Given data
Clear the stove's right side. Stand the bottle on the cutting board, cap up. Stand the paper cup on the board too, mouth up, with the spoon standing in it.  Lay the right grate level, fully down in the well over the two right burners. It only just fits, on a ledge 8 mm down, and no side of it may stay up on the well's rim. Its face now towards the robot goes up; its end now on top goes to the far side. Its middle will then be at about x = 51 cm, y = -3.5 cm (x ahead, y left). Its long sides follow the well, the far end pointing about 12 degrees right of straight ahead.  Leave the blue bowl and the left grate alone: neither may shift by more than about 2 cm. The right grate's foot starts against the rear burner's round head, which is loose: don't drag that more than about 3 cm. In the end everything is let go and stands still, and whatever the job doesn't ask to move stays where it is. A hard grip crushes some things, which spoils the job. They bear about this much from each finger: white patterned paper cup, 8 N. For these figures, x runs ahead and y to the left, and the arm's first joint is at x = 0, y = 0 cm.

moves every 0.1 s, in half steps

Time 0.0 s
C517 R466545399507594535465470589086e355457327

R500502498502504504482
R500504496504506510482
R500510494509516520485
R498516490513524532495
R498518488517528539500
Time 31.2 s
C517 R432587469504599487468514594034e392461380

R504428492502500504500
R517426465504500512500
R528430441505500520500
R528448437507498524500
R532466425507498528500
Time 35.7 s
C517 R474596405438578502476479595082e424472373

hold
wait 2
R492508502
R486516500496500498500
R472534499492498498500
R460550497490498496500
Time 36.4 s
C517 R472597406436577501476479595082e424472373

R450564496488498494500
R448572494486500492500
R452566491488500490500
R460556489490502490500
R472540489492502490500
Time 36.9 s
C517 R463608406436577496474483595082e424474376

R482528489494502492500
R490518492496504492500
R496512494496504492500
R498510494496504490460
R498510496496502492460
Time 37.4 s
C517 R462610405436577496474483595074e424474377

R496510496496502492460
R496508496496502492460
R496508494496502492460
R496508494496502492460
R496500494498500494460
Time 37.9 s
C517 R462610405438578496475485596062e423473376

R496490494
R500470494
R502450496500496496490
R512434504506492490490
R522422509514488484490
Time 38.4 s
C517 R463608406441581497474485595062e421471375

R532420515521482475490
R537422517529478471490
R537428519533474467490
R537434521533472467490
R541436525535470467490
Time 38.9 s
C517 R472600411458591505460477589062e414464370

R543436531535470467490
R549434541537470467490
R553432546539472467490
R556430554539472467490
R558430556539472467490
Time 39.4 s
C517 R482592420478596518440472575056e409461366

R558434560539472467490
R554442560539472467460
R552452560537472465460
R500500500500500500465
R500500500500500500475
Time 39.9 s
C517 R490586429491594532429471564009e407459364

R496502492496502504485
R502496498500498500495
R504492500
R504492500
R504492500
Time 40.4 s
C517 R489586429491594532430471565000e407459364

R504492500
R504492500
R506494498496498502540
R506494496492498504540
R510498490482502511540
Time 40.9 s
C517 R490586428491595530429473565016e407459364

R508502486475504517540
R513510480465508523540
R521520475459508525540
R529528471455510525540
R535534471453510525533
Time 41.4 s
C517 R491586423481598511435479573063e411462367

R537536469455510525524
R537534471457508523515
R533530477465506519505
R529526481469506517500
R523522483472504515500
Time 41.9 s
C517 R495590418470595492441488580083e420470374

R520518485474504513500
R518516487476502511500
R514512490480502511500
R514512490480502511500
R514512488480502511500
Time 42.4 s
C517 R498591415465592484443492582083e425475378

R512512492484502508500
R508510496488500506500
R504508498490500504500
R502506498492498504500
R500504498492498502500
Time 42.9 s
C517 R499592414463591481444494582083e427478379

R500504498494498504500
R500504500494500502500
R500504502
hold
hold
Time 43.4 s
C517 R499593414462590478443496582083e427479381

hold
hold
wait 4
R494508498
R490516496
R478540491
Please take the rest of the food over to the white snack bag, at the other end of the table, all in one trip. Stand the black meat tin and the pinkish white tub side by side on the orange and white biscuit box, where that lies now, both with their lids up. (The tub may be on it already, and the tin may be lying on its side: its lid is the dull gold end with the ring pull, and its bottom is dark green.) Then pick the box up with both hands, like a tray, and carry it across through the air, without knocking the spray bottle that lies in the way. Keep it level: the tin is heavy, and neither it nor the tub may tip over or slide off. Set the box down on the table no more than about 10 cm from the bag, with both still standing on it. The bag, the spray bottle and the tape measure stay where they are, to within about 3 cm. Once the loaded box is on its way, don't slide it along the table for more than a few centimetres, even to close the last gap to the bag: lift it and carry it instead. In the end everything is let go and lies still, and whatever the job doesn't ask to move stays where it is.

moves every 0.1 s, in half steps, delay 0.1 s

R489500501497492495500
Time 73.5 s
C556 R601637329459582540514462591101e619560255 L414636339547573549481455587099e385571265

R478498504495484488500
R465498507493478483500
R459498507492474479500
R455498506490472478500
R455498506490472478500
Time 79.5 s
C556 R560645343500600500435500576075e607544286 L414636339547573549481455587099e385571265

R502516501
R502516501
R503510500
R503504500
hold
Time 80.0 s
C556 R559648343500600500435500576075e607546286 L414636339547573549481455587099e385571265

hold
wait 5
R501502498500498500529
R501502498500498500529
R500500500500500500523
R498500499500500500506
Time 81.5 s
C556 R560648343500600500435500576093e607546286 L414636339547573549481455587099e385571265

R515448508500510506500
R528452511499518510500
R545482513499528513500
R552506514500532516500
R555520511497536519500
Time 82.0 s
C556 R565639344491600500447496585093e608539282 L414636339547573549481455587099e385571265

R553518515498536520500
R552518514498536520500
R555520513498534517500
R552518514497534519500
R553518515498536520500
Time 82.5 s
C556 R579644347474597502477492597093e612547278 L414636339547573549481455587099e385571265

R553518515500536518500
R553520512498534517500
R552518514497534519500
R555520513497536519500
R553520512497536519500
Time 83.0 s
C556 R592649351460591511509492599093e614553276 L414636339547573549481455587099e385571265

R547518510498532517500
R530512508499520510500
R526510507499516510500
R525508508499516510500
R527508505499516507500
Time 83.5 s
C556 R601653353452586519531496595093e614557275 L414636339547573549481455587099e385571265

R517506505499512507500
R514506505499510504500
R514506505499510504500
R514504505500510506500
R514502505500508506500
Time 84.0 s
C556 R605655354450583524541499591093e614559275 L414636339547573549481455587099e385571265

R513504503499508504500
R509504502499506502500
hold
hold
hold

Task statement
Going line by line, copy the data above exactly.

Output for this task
Clear the stove's right side. Stand the bottle on the cutting board, cap up. Stand the paper cup on the board too, mouth up, with the spoon standing in it.  Lay the right grate level, fully down in the well over the two right burners. It only just fits, on a ledge 8 mm down, and no side of it may stay up on the well's rim. Its face now towards the robot goes up; its end now on top goes to the far side. Its middle will then be at about x = 51 cm, y = -3.5 cm (x ahead, y left). Its long sides follow the well, the far end pointing about 12 degrees right of straight ahead.  Leave the blue bowl and the left grate alone: neither may shift by more than about 2 cm. The right grate's foot starts against the rear burner's round head, which is loose: don't drag that more than about 3 cm. In the end everything is let go and stands still, and whatever the job doesn't ask to move stays where it is. A hard grip crushes some things, which spoils the job. They bear about this much from each finger: white patterned paper cup, 8 N. For these figures, x runs ahead and y to the left, and the arm's first joint is at x = 0, y = 0 cm.

moves every 0.1 s, in half steps

Time 0.0 s
C517 R466545399507594535465470589086e355457327

R500502498502504504482
R500504496504506510482
R500510494509516520485
R498516490513524532495
R498518488517528539500
Time 31.2 s
C517 R432587469504599487468514594034e392461380

R504428492502500504500
R517426465504500512500
R528430441505500520500
R528448437507498524500
R532466425507498528500
Time 35.7 s
C517 R474596405438578502476479595082e424472373

hold
wait 2
R492508502
R486516500496500498500
R472534499492498498500
R460550497490498496500
Time 36.4 s
C517 R472597406436577501476479595082e424472373

R450564496488498494500
R448572494486500492500
R452566491488500490500
R460556489490502490500
R472540489492502490500
Time 36.9 s
C517 R463608406436577496474483595082e424474376

R482528489494502492500
R490518492496504492500
R496512494496504492500
R498510494496504490460
R498510496496502492460
Time 37.4 s
C517 R462610405436577496474483595074e424474377

R496510496496502492460
R496508496496502492460
R496508494496502492460
R496508494496502492460
R496500494498500494460
Time 37.9 s
C517 R462610405438578496475485596062e423473376

R496490494
R500470494
R502450496500496496490
R512434504506492490490
R522422509514488484490
Time 38.4 s
C517 R463608406441581497474485595062e421471375

R532420515521482475490
R537422517529478471490
R537428519533474467490
R537434521533472467490
R541436525535470467490
Time 38.9 s
C517 R472600411458591505460477589062e414464370

R543436531535470467490
R549434541537470467490
R553432546539472467490
R556430554539472467490
R558430556539472467490
Time 39.4 s
C517 R482592420478596518440472575056e409461366

R558434560539472467490
R554442560539472467460
R552452560537472465460
R500500500500500500465
R500500500500500500475
Time 39.9 s
C517 R490586429491594532429471564009e407459364

R496502492496502504485
R502496498500498500495
R504492500
R504492500
R504492500
Time 40.4 s
C517 R489586429491594532430471565000e407459364

R504492500
R504492500
R506494498496498502540
R506494496492498504540
R510498490482502511540
Time 40.9 s
C517 R490586428491595530429473565016e407459364

R508502486475504517540
R513510480465508523540
R521520475459508525540
R529528471455510525540
R535534471453510525533
Time 41.4 s
C517 R491586423481598511435479573063e411462367

R537536469455510525524
R537534471457508523515
R533530477465506519505
R529526481469506517500
R523522483472504515500
Time 41.9 s
C517 R495590418470595492441488580083e420470374

R520518485474504513500
R518516487476502511500
R514512490480502511500
R514512490480502511500
R514512488480502511500
Time 42.4 s
C517 R498591415465592484443492582083e425475378

R512512492484502508500
R508510496488500506500
R504508498490500504500
R502506498492498504500
R500504498492498502500
Time 42.9 s
C517 R499592414463591481444494582083e427478379

R500504498494498504500
R500504500494500502500
R500504502
hold
hold
Time 43.4 s
C517 R499593414462590478443496582083e427479381

hold
hold
wait 4
R494508498
R490516496
R478540491
Please take the rest of the food over to the white snack bag, at the other end of the table, all in one trip. Stand the black meat tin and the pinkish white tub side by side on the orange and white biscuit box, where that lies now, both with their lids up. (The tub may be on it already, and the tin may be lying on its side: its lid is the dull gold end with the ring pull, and its bottom is dark green.) Then pick the box up with both hands, like a tray, and carry it across through the air, without knocking the spray bottle that lies in the way. Keep it level: the tin is heavy, and neither it nor the tub may tip over or slide off. Set the box down on the table no more than about 10 cm from the bag, with both still standing on it. The bag, the spray bottle and the tape measure stay where they are, to within about 3 cm. Once the loaded box is on its way, don't slide it along the table for more than a few centimetres, even to close the last gap to the bag: lift it and carry it instead. In the end everything is let go and lies still, and whatever the job doesn't ask to move stays where it is.

moves every 0.1 s, in half steps, delay 0.1 s

R489500501497492495500
Time 73.5 s
C556 R601637329459582540514462591101e619560255 L414636339547573549481455587099e385571265

R478498504495484488500
R465498507493478483500
R459498507492474479500
R455498506490472478500
R455498506490472478500
Time 79.5 s
C556 R560645343500600500435500576075e607544286 L414636339547573549481455587099e385571265

R502516501
R502516501
R503510500
R503504500
hold
Time 80.0 s
C556 R559648343500600500435500576075e607546286 L414636339547573549481455587099e385571265

hold
wait 5
R501502498500498500529
R501502498500498500529
R500500500500500500523
R498500499500500500506
Time 81.5 s
C556 R560648343500600500435500576093e607546286 L414636339547573549481455587099e385571265

R515448508500510506500
R528452511499518510500
R545482513499528513500
R552506514500532516500
R555520511497536519500
Time 82.0 s
C556 R565639344491600500447496585093e608539282 L414636339547573549481455587099e385571265

R553518515498536520500
R552518514498536520500
R555520513498534517500
R552518514497534519500
R553518515498536520500
Time 82.5 s
C556 R579644347474597502477492597093e612547278 L414636339547573549481455587099e385571265

R553518515500536518500
R553520512498534517500
R552518514497534519500
R555520513497536519500
R553520512497536519500
Time 83.0 s
C556 R592649351460591511509492599093e614553276 L414636339547573549481455587099e385571265

R547518510498532517500
R530512508499520510500
R526510507499516510500
R525508508499516510500
R527508505499516507500
Time 83.5 s
C556 R601653353452586519531496595093e614557275 L414636339547573549481455587099e385571265

R517506505499512507500
R514506505499510504500
R514506505499510504500
R514504505500510506500
R514502505500508506500
Time 84.0 s
C556 R605655354450583524541499591093e614559275 L414636339547573549481455587099e385571265

R513504503499508504500
R509504502499506502500
hold
hold
hold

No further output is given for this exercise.